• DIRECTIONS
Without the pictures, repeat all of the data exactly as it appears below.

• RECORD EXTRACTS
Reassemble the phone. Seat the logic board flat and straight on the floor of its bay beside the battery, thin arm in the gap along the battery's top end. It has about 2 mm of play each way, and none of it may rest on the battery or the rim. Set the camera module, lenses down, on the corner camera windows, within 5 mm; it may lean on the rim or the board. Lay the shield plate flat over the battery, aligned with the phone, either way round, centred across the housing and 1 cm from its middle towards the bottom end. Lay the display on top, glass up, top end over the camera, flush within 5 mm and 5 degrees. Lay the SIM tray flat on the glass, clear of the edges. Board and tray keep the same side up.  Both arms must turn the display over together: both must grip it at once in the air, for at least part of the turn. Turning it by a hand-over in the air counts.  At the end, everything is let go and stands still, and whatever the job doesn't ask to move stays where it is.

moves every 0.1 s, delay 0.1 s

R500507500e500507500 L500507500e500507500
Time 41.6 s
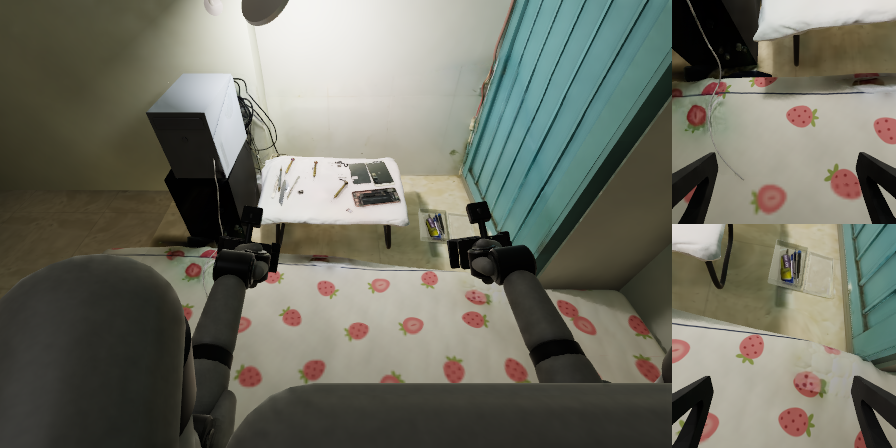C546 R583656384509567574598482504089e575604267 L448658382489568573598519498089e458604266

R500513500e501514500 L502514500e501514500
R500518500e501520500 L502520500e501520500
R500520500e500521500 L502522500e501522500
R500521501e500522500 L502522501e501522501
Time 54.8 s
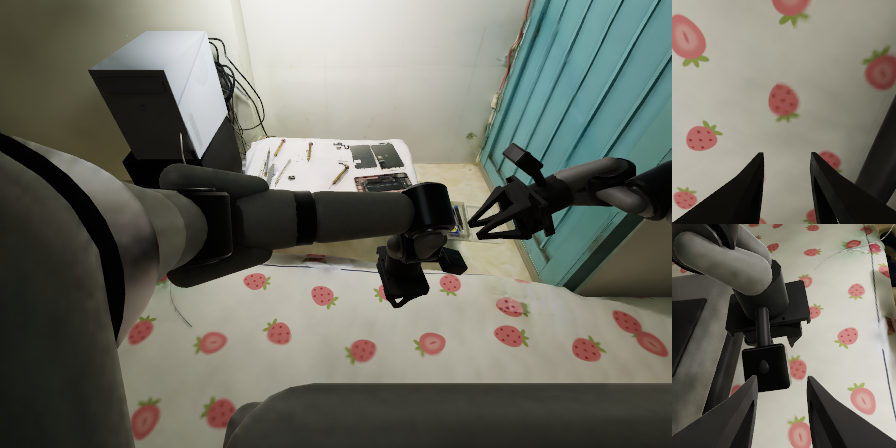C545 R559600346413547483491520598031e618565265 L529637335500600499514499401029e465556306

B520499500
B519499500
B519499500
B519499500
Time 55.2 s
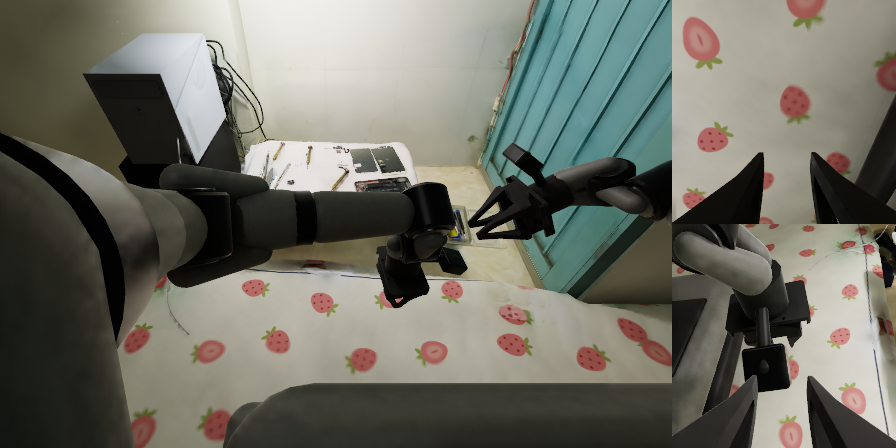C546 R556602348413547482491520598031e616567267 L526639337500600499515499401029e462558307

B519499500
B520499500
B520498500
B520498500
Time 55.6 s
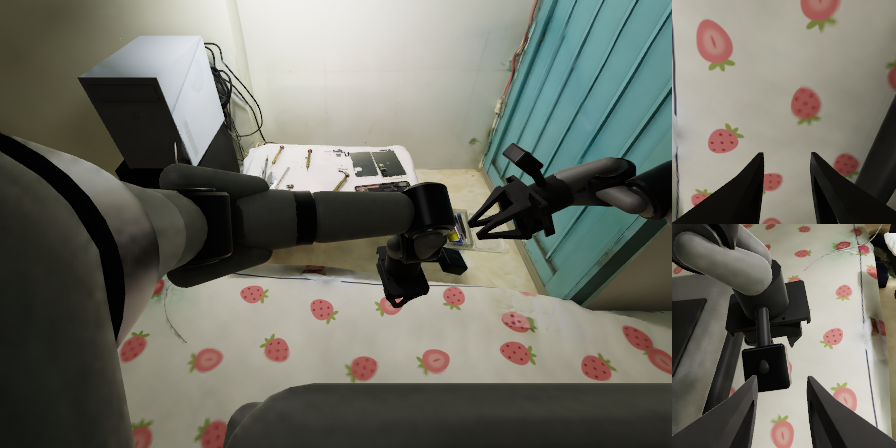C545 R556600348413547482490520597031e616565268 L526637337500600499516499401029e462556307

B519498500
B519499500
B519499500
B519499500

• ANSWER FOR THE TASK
Reassemble the phone. Seat the logic board flat and straight on the floor of its bay beside the battery, thin arm in the gap along the battery's top end. It has about 2 mm of play each way, and none of it may rest on the battery or the rim. Set the camera module, lenses down, on the corner camera windows, within 5 mm; it may lean on the rim or the board. Lay the shield plate flat over the battery, aligned with the phone, either way round, centred across the housing and 1 cm from its middle towards the bottom end. Lay the display on top, glass up, top end over the camera, flush within 5 mm and 5 degrees. Lay the SIM tray flat on the glass, clear of the edges. Board and tray keep the same side up.  Both arms must turn the display over together: both must grip it at once in the air, for at least part of the turn. Turning it by a hand-over in the air counts.  At the end, everything is let go and stands still, and whatever the job doesn't ask to move stays where it is.

moves every 0.1 s, delay 0.1 s

R500507500e500507500 L500507500e500507500
Time 41.6 s
C546 R583656384509567574598482504089e575604267 L448658382489568573598519498089e458604266

R500513500e501514500 L502514500e501514500
R500518500e501520500 L502520500e501520500
R500520500e500521500 L502522500e501522500
R500521501e500522500 L502522501e501522501
Time 54.8 s
C545 R559600346413547483491520598031e618565265 L529637335500600499514499401029e465556306

B520499500
B519499500
B519499500
B519499500
Time 55.2 s
C546 R556602348413547482491520598031e616567267 L526639337500600499515499401029e462558307

B519499500
B520499500
B520498500
B520498500
Time 55.6 s
C545 R556600348413547482490520597031e616565268 L526637337500600499516499401029e462556307

B519498500
B519499500
B519499500
B519499500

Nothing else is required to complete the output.